Invariance properties are central for pattern recognition as discussed in [2] [17]. Many attempts have been reported using moments for aircraft recognition [18], identification of building and bridge [19], partially occluded object localization [20], flower shape analysis [21], image retrieval [22], character recognition [23–27]. Bailey and Srinath [28] investigated invariant character recognition using Legendre, Zernike and pseudo-Zernike moments with different classifiers. Khotanzad and Hong [29] has shown that a neural network classifier using Zernike moments has a strong class separability power. The evolution towards images with higher dimensions (3-D and n-D) has also motivated a lot of theoretical works [30–36].

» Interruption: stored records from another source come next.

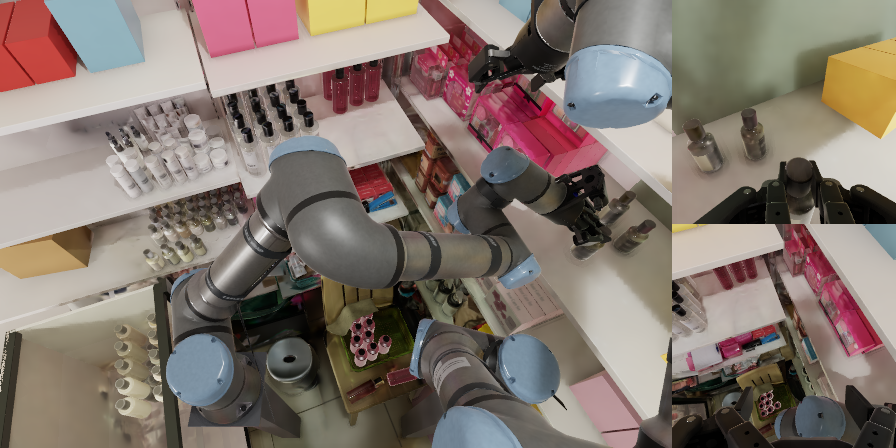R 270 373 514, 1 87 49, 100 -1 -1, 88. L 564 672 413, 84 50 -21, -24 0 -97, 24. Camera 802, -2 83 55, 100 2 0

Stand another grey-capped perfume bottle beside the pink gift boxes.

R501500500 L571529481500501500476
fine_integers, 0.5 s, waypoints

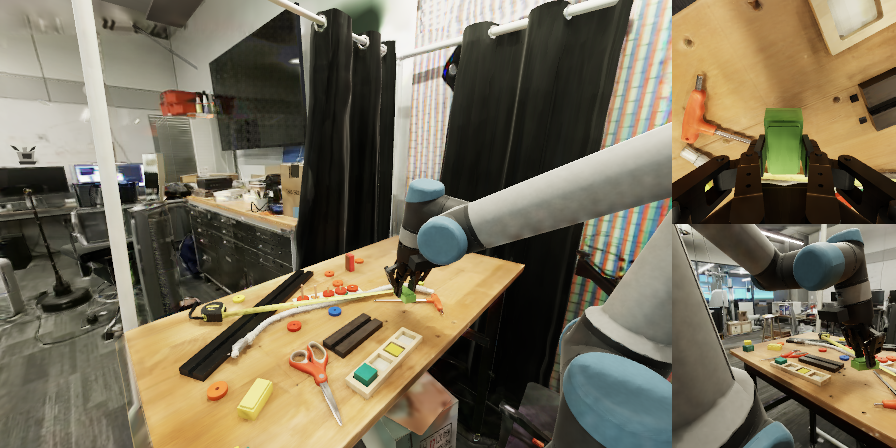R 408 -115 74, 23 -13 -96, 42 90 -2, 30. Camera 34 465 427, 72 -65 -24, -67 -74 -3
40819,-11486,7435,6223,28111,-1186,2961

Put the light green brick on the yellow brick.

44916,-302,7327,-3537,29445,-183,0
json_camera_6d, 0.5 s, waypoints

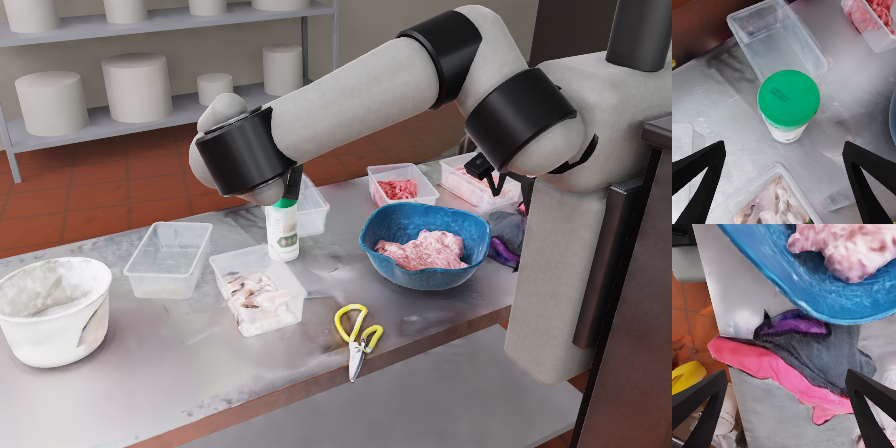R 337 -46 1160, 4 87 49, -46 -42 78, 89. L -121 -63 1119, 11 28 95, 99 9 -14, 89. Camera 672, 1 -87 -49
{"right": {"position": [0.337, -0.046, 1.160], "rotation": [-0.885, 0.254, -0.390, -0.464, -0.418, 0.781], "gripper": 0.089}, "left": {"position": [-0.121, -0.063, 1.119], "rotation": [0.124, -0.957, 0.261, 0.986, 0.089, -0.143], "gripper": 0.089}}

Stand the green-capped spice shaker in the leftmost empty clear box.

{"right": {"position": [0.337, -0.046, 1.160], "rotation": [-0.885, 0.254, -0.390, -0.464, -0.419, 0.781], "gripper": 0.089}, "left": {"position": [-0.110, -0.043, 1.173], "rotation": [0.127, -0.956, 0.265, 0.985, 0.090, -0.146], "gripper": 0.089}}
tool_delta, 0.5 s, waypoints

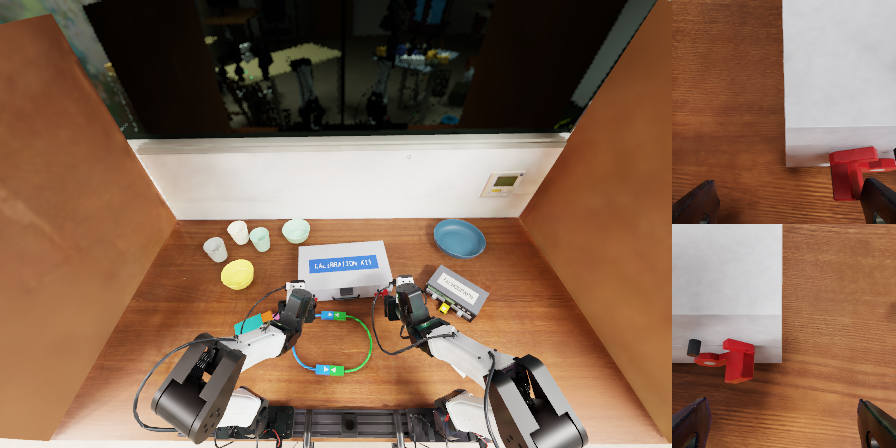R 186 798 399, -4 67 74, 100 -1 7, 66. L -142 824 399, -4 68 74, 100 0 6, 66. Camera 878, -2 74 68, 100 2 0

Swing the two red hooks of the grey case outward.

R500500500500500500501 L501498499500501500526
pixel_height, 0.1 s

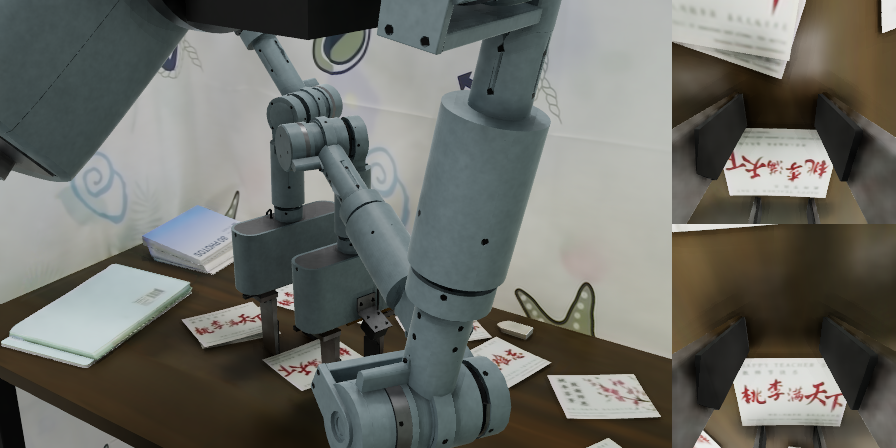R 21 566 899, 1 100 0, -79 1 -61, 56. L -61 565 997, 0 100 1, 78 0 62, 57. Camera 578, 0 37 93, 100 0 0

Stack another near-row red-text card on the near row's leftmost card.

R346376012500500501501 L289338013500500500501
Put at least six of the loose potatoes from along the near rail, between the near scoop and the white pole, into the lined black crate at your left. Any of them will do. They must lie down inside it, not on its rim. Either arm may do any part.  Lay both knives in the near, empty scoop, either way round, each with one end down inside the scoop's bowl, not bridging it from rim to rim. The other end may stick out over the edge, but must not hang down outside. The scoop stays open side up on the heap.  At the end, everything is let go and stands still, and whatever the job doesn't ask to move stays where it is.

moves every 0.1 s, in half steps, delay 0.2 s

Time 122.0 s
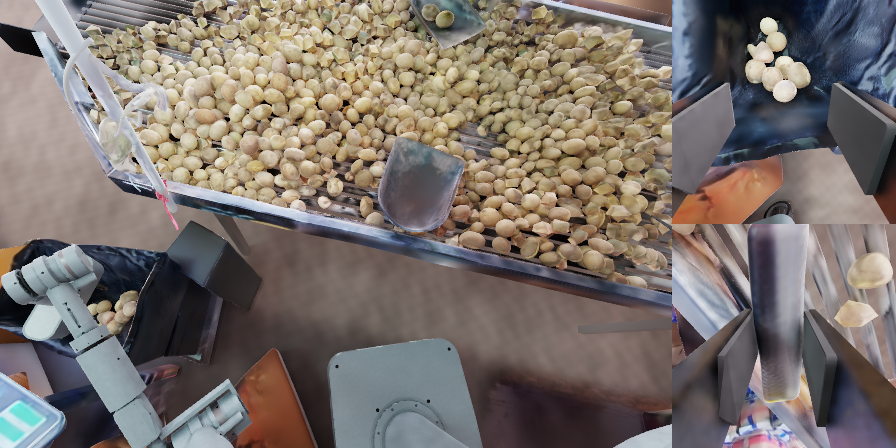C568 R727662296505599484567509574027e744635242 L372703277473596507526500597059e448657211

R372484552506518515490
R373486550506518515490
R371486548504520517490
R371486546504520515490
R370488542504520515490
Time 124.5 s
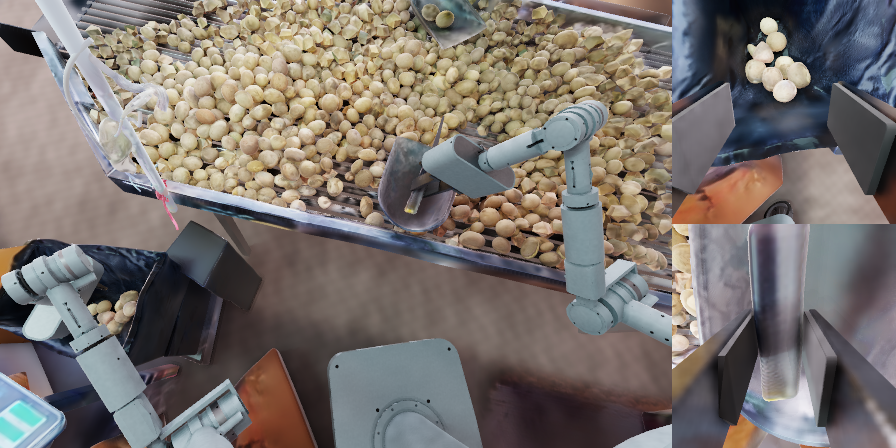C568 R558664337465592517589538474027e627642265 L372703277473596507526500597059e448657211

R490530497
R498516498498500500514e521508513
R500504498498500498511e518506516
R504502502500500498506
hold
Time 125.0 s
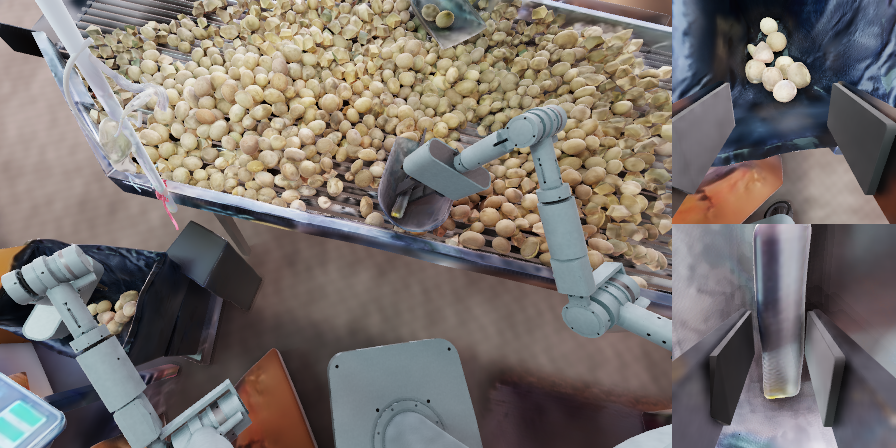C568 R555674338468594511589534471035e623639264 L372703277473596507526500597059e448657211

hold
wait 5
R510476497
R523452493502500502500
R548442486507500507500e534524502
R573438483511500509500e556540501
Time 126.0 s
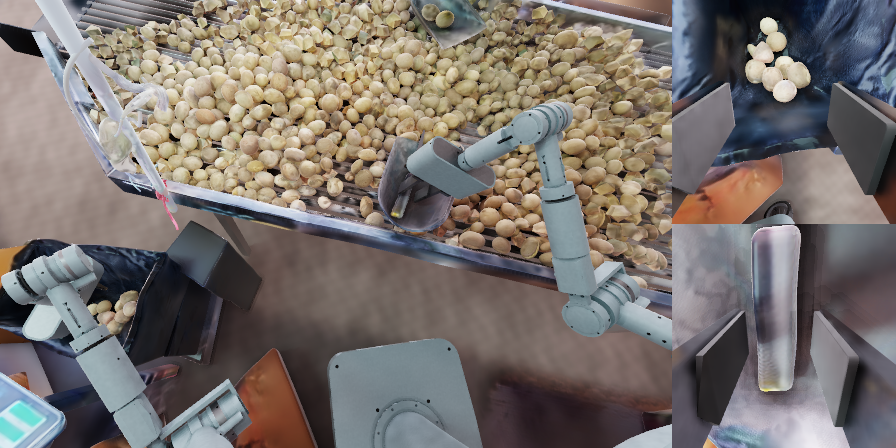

Beyond shape features, texture patterns are also of interest in order to recognize objects. Less moment-based works have been devoted to texture analysis [37, 38]. The attempts made for tissue characterization did not however show a significant breakthrough: this can be due to the texture complexity, resulting from mixture of structural tissue properties, partial volume effects, noise and reconstruction artefacts.
Miscellaneous
We briefly review here some additional topics where the moments have been called for but with limited impact. As pointed out above, nearly every system is initialized by detection and segmentation tasks. Despite the recent achievements provided by deformable models, level set and graph-cut methods, these problems remain open in medical applications and require some user interaction. Edge detection is mainly carried out by derivative operators while integrative schemes may offer a sound alternative as shown in 2-D with geometric moments [39] or Zernike moments [40]. Geometric and Legendre moments have also been proposed for 3-D surface detection assuming a local planar patch [41] or a parabolic model [42]. Image registration or alignment is another active area. Most approaches rely on establishing the feature correspondence between a reference image and the target image, a task that can be dealt with moments [43–50]. Motion estimation is another major area in image analysis [51]. Optical flow methods based on differential-geometric descriptors and matching techniques (or correlation) have been widely explored. Joint motion-tracking approaches combining different types of information (boundary-region) and different sources (gradient, intensity, motion) in scenes with multiple objects should provide new perspectives. Moments have not received much attention in this area and the few attempts made were essentially focused on optical flow methods using Zernike moments [52, 53].
Conclusion
Moment-based methods are still marginal in image processing and it is our hope that this series will motivate new research on this topic and open new applications especially in medical imaging. These techniques cover, as we pointed out, a wide spectrum of applications and deserve to be confronted to other attractive and competitive methods. They should also be combined in order to take advantage of their basic features, in particular the invariance properties and the continuously improvements in computational complexity.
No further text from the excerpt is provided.